Derailment disaster a window on American reality of accepting risks

It is always a trade-off, said Gerard Filitti.

The $26 trillion-a-year American economy demands transport of enormous amounts of goods and materials — much of it toxic — in a continual struggle to balance safety and health against efficiency and profitability.

No one wants hazardous waste in their air and water. But companies want high profits and consumers want low costs.

“Ultimately, there is no way to mitigate all the risk involved in transporting hazardous materials,” said Filitti, senior counsel at The Lawfare Project, who has represented companies in cases involving toxic spills. “The East Palestine derailment serves as a reminder of the hidden dangers we encounter in our daily lives.”

Toxic chemicals are used in many manufacturing processes and are essential to making plastics, paints, pesticides, firefighting foam and various cleaners.

When a Norfolk Southern train derailed Feb. 3 in Ohio, 38 cars — including 11 containing toxic materials — went off the track. The ensuing fire and the controlled burn that followed sent a mushroom cloud looming over the small town and drew a national spotlight.

In the wake of that disaster, some industry critics called for stricter regulations and more emphasis on safety, but they acknowledged that the East Palestine derailment was only one example — however costly, dramatic and life-threatening — of the day-to-day risk acceptance embedded in the American economy.

“Derailments happen and they happen fairly regularly and most of the time, no one notices,” said Kristen Boyles, an attorney with EarthJustice, a nonprofit group that litigates environmental issues. “The cranes come, lift the cars up, put them back on the track or take them away and that’s the end of it.”

About 2.2 million carloads of various chemicals were transported by rail in 2021, nearly a billion tons of hazardous materials, up 30% over the last 15 years, according to the Association of American Railroads.

With trains getting longer, rail cars growing older and the volume of materials being shipped increasing along with the economy’s need for the toxic chemicals, the stakes have risen, Boyles said. “Then, when you have an accident, it can be a complete disaster.”

Critics don’t say the railroad companies are flouting the rules — just the opposite.

“They are following the rules,” Boyles said. “The rules are just insufficient to limit the inherent danger.”

Even in the East Palestine disaster, the preliminary investigation by the National Transportation Safety Board showed no violation of any safety regulation, according to Jennifer Homendy, the agency’s chairwoman, speaking during a press conference Thursday.

“We have no evidence that the crew did anything wrong,” she said.

But “accident” is a word she hates, she said. “We have never seen an accident that was not preventable.”

Many incidents happen away from the spotlight. In December, a Norfolk Southern train derailed in Savannah on its way to the port. Four empty containers went off the tracks, according to a spokeswoman for the company.

No harm, no foul, no national spotlight.

But critics say the difference between a quickly-forgotten accident and a calamity can be a matter of luck.

“Any of them at the wrong place at the wrong time could be deadly,” said Ron Kaminkow, an organizer for the Railway Workers Union, which has fought industry job cuts. “Even East Palestine — had the wreck been right downtown, a little farther west, it could have killed a number of people.”

Hazardous materials have spilled or leaked from trains more than 5,000 times in the United States in the past decade. Yet trucks are much more commonly involved in accidents, according to a USA TODAY analysis of federal data. For every rail leak, there were 67 on highways.

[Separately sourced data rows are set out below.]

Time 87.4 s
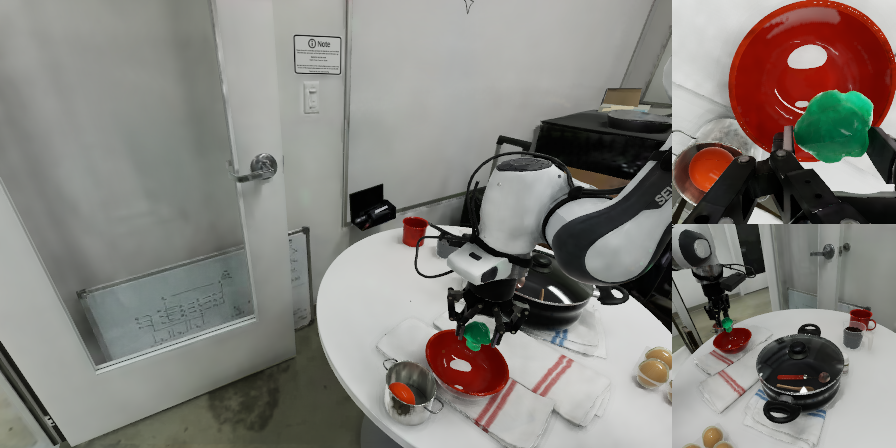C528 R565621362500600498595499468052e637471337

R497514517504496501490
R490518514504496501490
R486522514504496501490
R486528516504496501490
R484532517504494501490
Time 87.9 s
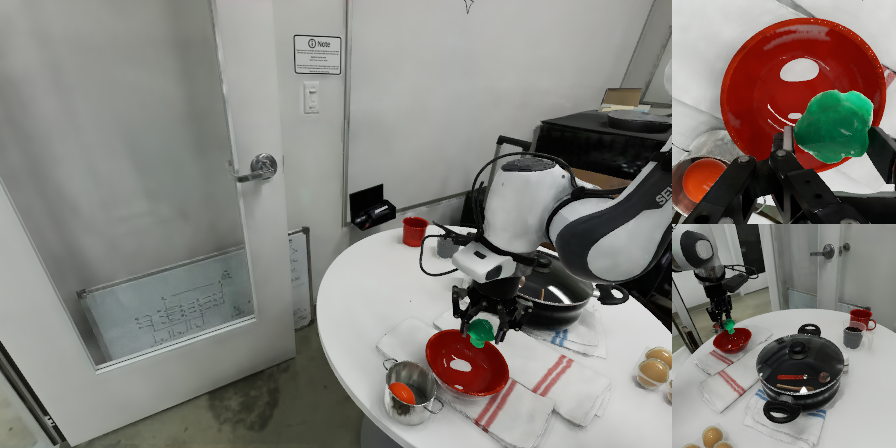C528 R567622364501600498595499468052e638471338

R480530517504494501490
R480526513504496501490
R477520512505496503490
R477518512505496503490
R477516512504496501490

The rules of engagement have been written over decades in a continuous clash among companies, regulators, politicians and consumers who argue about trade-offs between safety and efficiency, between profits and accountability.

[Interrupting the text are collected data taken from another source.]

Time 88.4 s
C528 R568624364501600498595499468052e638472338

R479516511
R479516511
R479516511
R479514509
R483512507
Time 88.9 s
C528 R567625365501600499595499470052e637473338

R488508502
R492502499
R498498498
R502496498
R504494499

The industry says it is much safer than it has been in the past, but its lobbyists have often worked to resist stricter regulations.

It has been a back and forth, with accidents sparking calls for tougher rules and the industry always pushing back and often winning. Under President Barack Obama, the Federal Railroad Administration tightened safety standards, requiring trains carrying hazardous materials to upgrade their braking systems. During the administration of Donald Trump, that rule was repealed.

In 2021 alone, there were 868 derailments, according to NTSB’s Homendy.

In the past seven years, there were 110 derailments involving toxic materials, 21 of them Norfolk Southern trains, including two in Georgia, according to the Federal Railway Administration. Roughly 1,560 went off the track and 19 people were injured, but there were no fatalities.

Among Norfolk Southern’s derailments involving toxic chemicals, six caused more than $1 million in damage. The worst was a 39-car derailment in Jefferson County, Georgia, in early 2019 that caused $3.75 million in damage.

None of the recent accidents compare with the 2005 crash in Graniteville, S.C. when two Norfolk Southern trains collided, killing nine and exposing hundreds of people to chlorine gas.

But the continual motion and massive volumes mean a need to accept the chance for problems, according to Norfolk Southern in its most recent annual report. “The risk of incurring environmental liability, for acts and omissions, past, present, and future, is inherent in the railroad business.”